Humphrey smiled faintly. "That's all," he said.

"What do you want to do?"

Here was an amazing question for which he was totally unprepared. It had never occurred to him that he would be asked to make his choice. His eyes wandered to the buttons.... What did he want to do? He made an answer that sounded futile and foolish to him.

"I want to get on," he stammered, hesitatingly, with a picture of his aunt rising mentally before him.

Ferrol's eyes twinkled. It was a magic answer if Humphrey had but known. Most of the others he saw[51] wanted to do descriptive writing, they had literary kinks in them, or wanted to have roving commissions abroad.... None of them wanted to start at the bottom.

"Well, this is the place for young men who want to get on, you know," said Ferrol. "It's hard work...." He turned away and consulted some papers. "I think I'll give you a chance," he said.

The clock struck twelve, and it sounded to Humphrey that a chime of joy-bells had flooded the room with triumphant music.

"When can you start?" Ferrol asked.

"Next week," Humphrey said.

"You can start at three pounds a week." Ferrol pressed a button. Trinder appeared. "Ask Mr Rivers if he can come," said Ferrol.

Humphrey thought only of three pounds a week ... three pounds!

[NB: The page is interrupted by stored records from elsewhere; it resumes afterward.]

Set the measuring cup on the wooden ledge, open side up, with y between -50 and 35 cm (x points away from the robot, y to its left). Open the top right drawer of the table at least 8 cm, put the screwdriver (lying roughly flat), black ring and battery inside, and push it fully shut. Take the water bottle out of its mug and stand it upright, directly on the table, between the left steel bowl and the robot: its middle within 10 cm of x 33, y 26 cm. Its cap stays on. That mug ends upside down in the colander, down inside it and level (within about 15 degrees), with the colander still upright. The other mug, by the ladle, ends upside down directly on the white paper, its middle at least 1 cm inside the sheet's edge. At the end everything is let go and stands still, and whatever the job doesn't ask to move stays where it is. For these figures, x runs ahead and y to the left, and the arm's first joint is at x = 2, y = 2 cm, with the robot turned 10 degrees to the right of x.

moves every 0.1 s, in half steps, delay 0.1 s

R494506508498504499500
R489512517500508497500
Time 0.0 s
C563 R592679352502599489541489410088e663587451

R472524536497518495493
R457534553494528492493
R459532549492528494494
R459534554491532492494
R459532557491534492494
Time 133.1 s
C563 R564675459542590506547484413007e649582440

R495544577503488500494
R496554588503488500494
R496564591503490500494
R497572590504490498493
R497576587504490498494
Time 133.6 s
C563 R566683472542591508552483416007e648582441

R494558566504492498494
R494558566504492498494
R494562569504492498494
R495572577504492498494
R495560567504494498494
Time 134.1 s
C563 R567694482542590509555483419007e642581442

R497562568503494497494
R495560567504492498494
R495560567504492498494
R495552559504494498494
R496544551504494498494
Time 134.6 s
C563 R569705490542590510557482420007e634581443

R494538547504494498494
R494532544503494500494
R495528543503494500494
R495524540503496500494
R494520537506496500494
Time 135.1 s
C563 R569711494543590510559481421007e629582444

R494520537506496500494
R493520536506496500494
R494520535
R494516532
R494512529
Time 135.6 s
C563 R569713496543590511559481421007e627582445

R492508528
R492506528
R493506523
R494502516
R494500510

"I'll put you on the reporting staff," Ferrol remarked. Then he smiled. "We'll see how you get on...." There was a pause. (Three pounds a week! Three pounds a week!)

He looked up as the door opened and saw an extraordinarily virile-looking person come into the room—a man with the face of a refined pugilist, with large square-shaped hands and an expression of impish perkiness in his eyes.

"Come in, Rivers," said Ferrol. "This is Mr Quain."

Mr Rivers shook his hand with an air of polite restraint. "Mr Rivers is our News Editor," explained Ferrol, and then to Rivers, "I have engaged Mr Quain for a trial month, Rivers."

Rivers smiled whimsically. "You're not a genius, I hope," he said to Humphrey. The spirit of humour that flashed across Rivers's face, twinkling his eyes and the[52] corners of his mouth and dimpling his cheeks, made Humphrey laugh a negative reply.

"That's all right," said Rivers, his face so creased in smiles until his beady eyes threatened to disappear altogether. "The last genius we had," he said, with a nod to Ferrol, "let us down horribly on the Bermondsey murder story."

The telephone bell rang. "I'll see him now," said Ferrol through the telephone, and Humphrey took that as a signal that the interview was ended. Ferrol shook hands with him, and once more he felt himself the target of those steel-grey eyes that held in them the stern remorselessness of strength.

"Good-looking young man," said Rivers, as the door closed behind Humphrey. "Hope he'll shape all right."

"I hope so," Ferrol echoed.... And he was glad that Rivers had praised Humphrey, for he was pleased with the upright, manly bearing of the lad, the quick intelligence of the face, and he had noticed the frank eyes, the smooth skin and the dark hair that had belonged in the lost years to Margaret.